EE论坛（第328期）：Quantum Mechanics Meets Spectral Graph Theory: Salient Object Detection by Quantum CUTS
讲座题目：Quantum Mechanics Meets Spectral Graph Theory: Salient Object Detection by Quantum CUTS
主讲人： Prof. Moncef Gabbouj, Tampere University of Technology, Tampere, Finland，IEEE Fellow, Member of the Academia Europaea
报告简介：This talk focuses on the key problem of salient object using principles from Quantum Mechanics. The talk is organized in three parts. Part 1 is a direct application of ideas originally proposed for describing the wave nature of particles in Quantum Mechanics and expressed through the Schrödinger’s Equation, to salient object detection in images. This is the first study that proposes a realizable quantum mechanical system for salient object proposals yielding an instantaneous speed in a possible physical implementation in the quantum scale.

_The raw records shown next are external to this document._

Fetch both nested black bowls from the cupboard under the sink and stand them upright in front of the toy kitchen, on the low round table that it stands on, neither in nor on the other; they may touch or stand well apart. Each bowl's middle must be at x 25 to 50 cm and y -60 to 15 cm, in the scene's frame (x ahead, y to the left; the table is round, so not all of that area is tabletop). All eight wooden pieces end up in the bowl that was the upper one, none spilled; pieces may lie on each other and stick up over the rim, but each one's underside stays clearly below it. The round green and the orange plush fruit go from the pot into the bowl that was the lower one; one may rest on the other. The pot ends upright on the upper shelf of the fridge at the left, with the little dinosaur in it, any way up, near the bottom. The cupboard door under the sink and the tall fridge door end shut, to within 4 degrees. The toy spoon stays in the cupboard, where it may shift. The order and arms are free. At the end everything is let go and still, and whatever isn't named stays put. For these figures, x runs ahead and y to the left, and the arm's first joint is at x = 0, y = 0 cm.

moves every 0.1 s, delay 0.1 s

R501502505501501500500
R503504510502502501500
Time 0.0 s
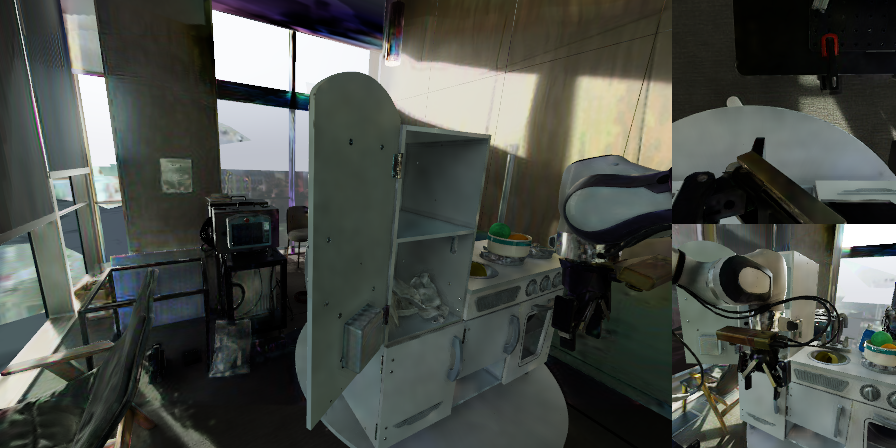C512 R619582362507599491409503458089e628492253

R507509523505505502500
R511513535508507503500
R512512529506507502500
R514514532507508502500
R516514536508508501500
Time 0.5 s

The second part of the talk focuses on spectral graph based salient object detection method, namely Quantum-Cuts. Despite the success of spectral graph based methods in many Computer Vision tasks, traditional approaches on applications of spectral graph partitioning methods offer little for the salient object detection problem which can be mapped as a foreground segmentation problem using graphs. Thus, Quantum-Cuts adopts a novel approach to spectral graph partitioning by integrating quantum mechanical concepts to Spectral Graph Theory. In particular, the probabilistic interpretation of quantum mechanical wave-functions and the unary potential fields in Quantum Mechanics when combined with the pairwise graph affinities that are widely used in Spectral Graph Theory, results into a unique optimization problem that formulates salient object detection. The optimal solution of a relaxed version of this problem is obtained via Quantum-Cuts and is proven to efficiently represent salient object regions in images.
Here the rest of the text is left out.